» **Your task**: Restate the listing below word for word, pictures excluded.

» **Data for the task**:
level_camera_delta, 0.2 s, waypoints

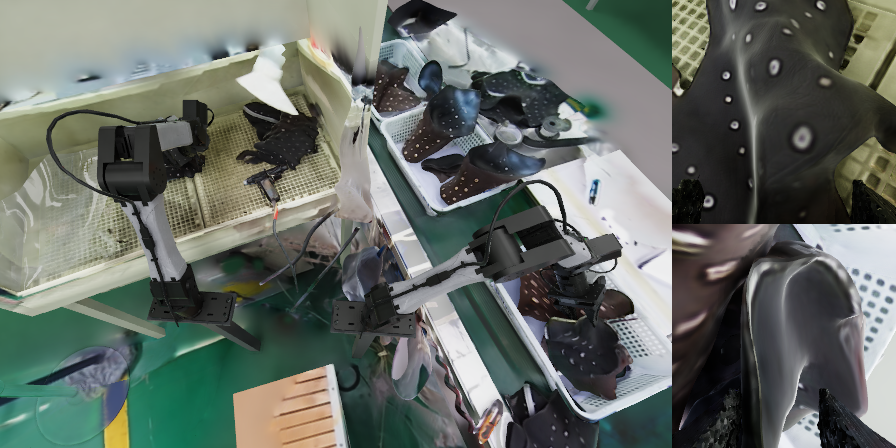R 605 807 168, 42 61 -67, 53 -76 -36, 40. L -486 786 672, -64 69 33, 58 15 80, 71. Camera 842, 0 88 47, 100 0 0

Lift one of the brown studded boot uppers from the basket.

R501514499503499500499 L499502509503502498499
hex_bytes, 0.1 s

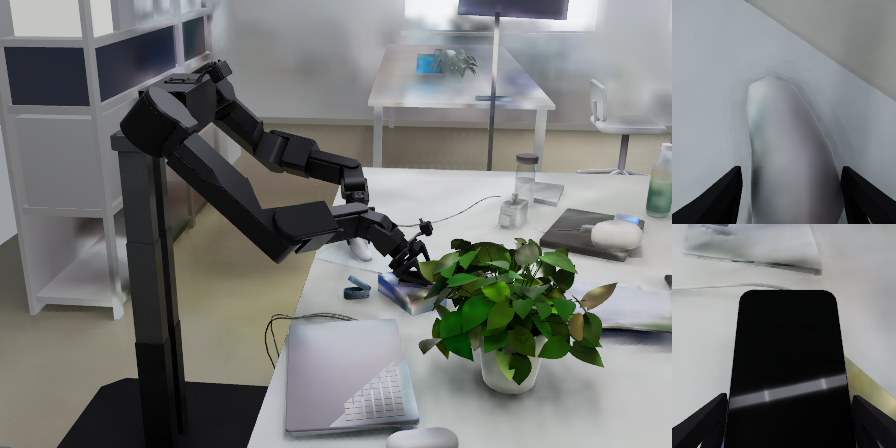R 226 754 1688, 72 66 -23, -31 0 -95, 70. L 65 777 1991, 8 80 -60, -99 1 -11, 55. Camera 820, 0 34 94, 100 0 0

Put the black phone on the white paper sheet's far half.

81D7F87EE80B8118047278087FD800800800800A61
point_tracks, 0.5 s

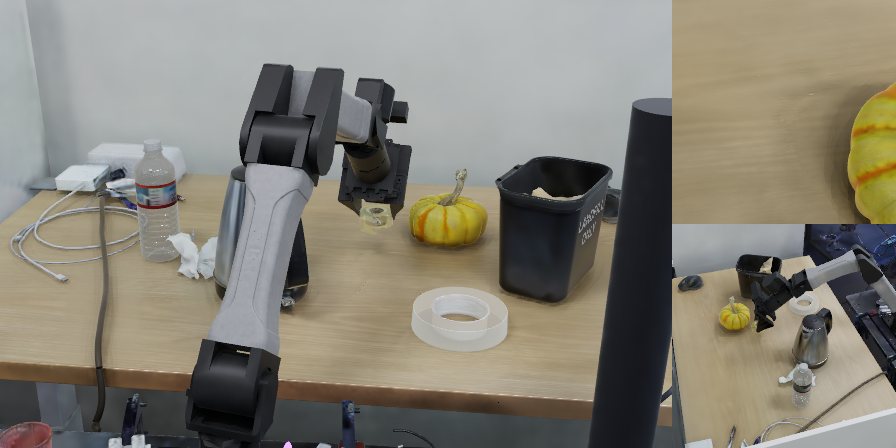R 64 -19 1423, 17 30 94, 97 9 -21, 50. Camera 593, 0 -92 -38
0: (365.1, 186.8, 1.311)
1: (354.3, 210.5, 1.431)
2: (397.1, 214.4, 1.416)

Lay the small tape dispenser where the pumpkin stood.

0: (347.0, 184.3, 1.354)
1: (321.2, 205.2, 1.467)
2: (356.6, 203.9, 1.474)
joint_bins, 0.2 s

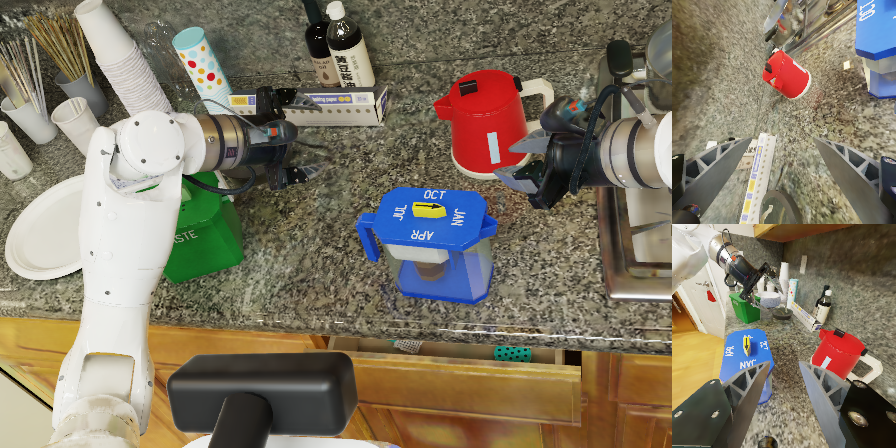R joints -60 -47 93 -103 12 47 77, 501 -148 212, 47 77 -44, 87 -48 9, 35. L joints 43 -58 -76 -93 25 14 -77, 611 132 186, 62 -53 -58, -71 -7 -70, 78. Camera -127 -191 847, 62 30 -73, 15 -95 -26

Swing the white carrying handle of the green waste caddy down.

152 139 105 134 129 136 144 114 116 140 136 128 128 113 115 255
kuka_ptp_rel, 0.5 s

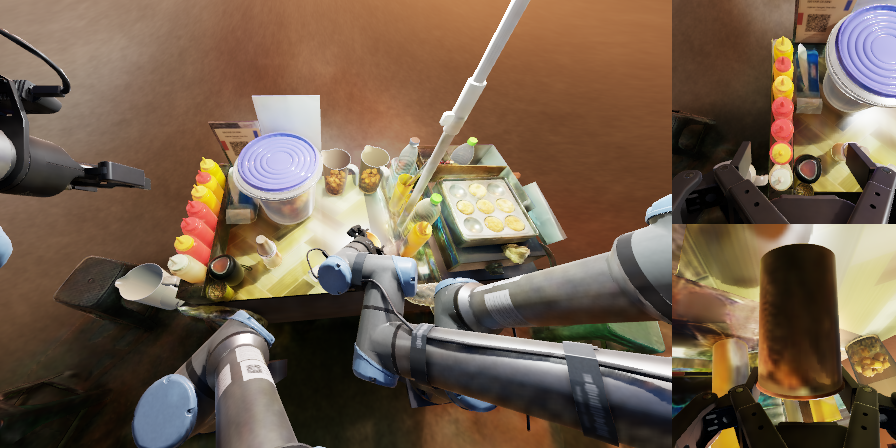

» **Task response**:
level_camera_delta, 0.2 s, waypoints

R 605 807 168, 42 61 -67, 53 -76 -36, 40. L -486 786 672, -64 69 33, 58 15 80, 71. Camera 842, 0 88 47, 100 0 0

Lift one of the brown studded boot uppers from the basket.

R501514499503499500499 L499502509503502498499
hex_bytes, 0.1 s

R 226 754 1688, 72 66 -23, -31 0 -95, 70. L 65 777 1991, 8 80 -60, -99 1 -11, 55. Camera 820, 0 34 94, 100 0 0

Put the black phone on the white paper sheet's far half.

81D7F87EE80B8118047278087FD800800800800A61
point_tracks, 0.5 s

R 64 -19 1423, 17 30 94, 97 9 -21, 50. Camera 593, 0 -92 -38
0: (365.1, 186.8, 1.311)
1: (354.3, 210.5, 1.431)
2: (397.1, 214.4, 1.416)

Lay the small tape dispenser where the pumpkin stood.

0: (347.0, 184.3, 1.354)
1: (321.2, 205.2, 1.467)
2: (356.6, 203.9, 1.474)
joint_bins, 0.2 s

R joints -60 -47 93 -103 12 47 77, 501 -148 212, 47 77 -44, 87 -48 9, 35. L joints 43 -58 -76 -93 25 14 -77, 611 132 186, 62 -53 -58, -71 -7 -70, 78. Camera -127 -191 847, 62 30 -73, 15 -95 -26

Swing the white carrying handle of the green waste caddy down.

152 139 105 134 129 136 144 114 116 140 136 128 128 113 115 255
kuka_ptp_rel, 0.5 s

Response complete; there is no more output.